Unconsciously, my hand reached out to hold hers. Both of us know how out of character this is for the other. Neither of us stop.
“He couldn’t live after doing something like that,” she stammers, “it wouldn’t have been right…”
Unexpectedly, Rum squeezes my hand tighter.
“I kept trying to explain it to myself: that it was necessary, that it was honorable…”
She stifles a sob.
“And all it got me was an eye to match my stub.”
I put my injured hand onto Rum’s. She stops trying to stifle the sound, and for a while, we stay completely still.
A few thousand paces north from Cupram fishing village, the local Lord watches anxiously as the sun continues to rise up from the horizon, unimpeded. Currently, he’s pacing around the village chief’s personal cottage, wondering why none of his men have reported the lightning magus’ arrival.
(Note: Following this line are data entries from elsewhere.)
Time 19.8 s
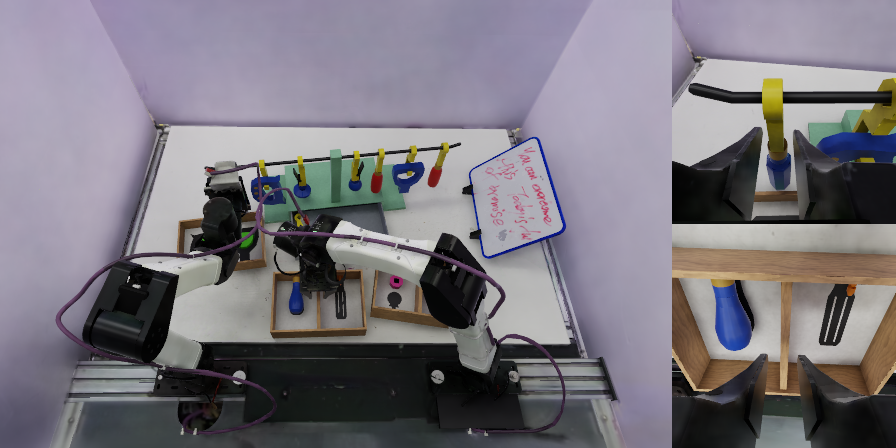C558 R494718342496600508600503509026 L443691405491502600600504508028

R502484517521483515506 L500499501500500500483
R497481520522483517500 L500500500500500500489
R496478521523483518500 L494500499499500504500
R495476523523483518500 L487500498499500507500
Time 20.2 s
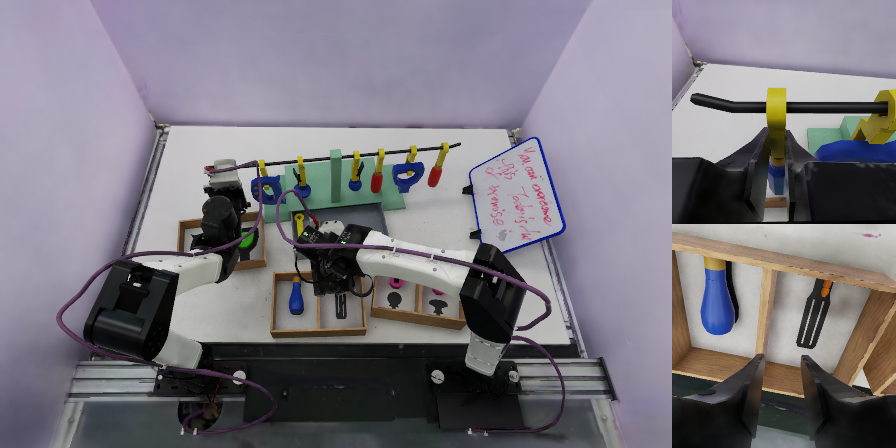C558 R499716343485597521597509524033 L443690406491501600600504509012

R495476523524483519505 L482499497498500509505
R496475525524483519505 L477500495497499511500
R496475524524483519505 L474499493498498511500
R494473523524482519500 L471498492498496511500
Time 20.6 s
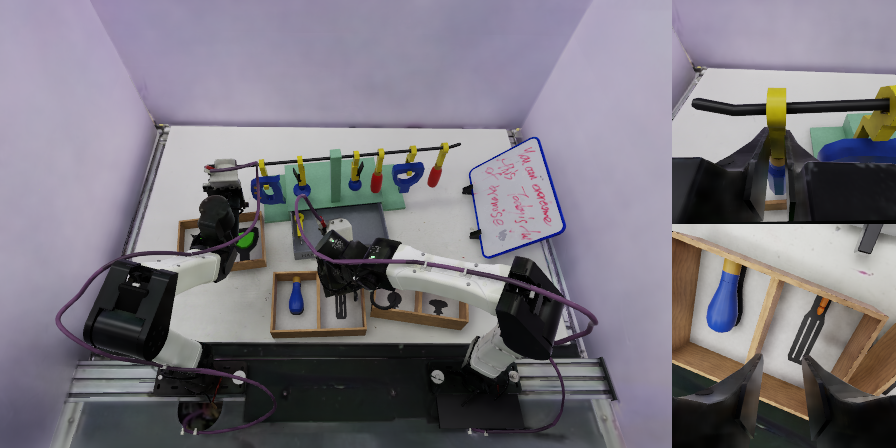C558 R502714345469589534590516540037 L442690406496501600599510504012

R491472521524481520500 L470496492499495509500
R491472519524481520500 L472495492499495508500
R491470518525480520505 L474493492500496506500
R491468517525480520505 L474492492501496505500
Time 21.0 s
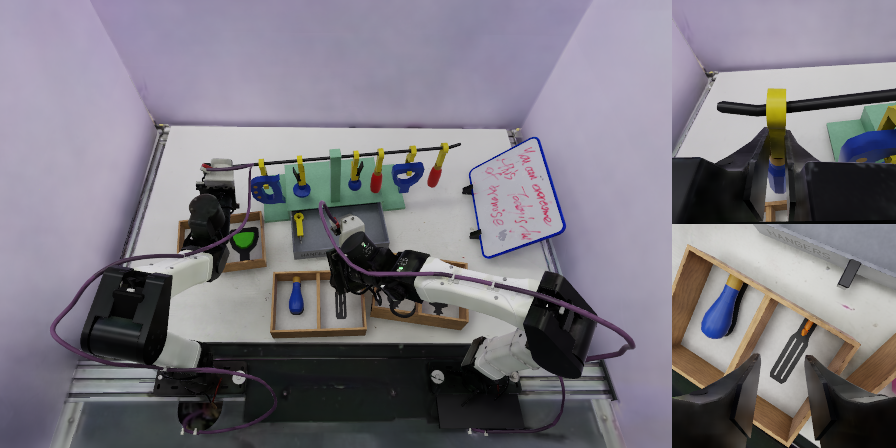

The mercenaries he was instructed to hire were supposed to be cannon fodder – the time they bought was well-spent reinforcing the external defenses of Stannum Village, which should’ve been Fulgir’s next target.
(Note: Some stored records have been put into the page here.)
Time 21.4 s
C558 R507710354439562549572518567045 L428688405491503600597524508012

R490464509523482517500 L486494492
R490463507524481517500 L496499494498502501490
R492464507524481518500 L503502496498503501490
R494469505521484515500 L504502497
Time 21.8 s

Just then, Völl, the contract magus, entered the cottage without knocking.
“Well?! Where the hell is the lightning magus? And the mercenaries, for that matter?”
“Fulgir is dead. That rag-tag trio we hired actually pulled it off.” Paradoxically, he sounded more upset than his employer.
A mixture of pleasure, confusion, and foreboding emulsified in the Lord’s mind.
“…They killed him? You told me they were useless – magickless, even – so how does that…”
“I don’t know – you’re not the only one this royally fucks over.”
A harsh realization washes over the large man.
“My 7 golds..?”
For a second, Völl was too stunned to speak.
“Golds? Golds?!”
The contract magus pushed the Lord up against the wall in a blind rage.
“Listen close – the man who lent me to help you has spent a lot of money trying to get ahold of that mercenary trio. It takes a lot of funds to smuggle someone out from Helvia into Ferroth, and now, I have to tell him that those three nobodies just wasted the lightning magus after he’s finally made it here.”
The Lord doesn’t understand – Fulgir had been terrorizing his territory for weeks… but if he was hired..? The man tries to call out for help, but Völl’s hands suffocate his voice into an incoherent mumble.
“I have to leave as soon as possible to report this, but before I do…”
The magus’ grip tightens.
“…you’ll be signing some contracts for me.”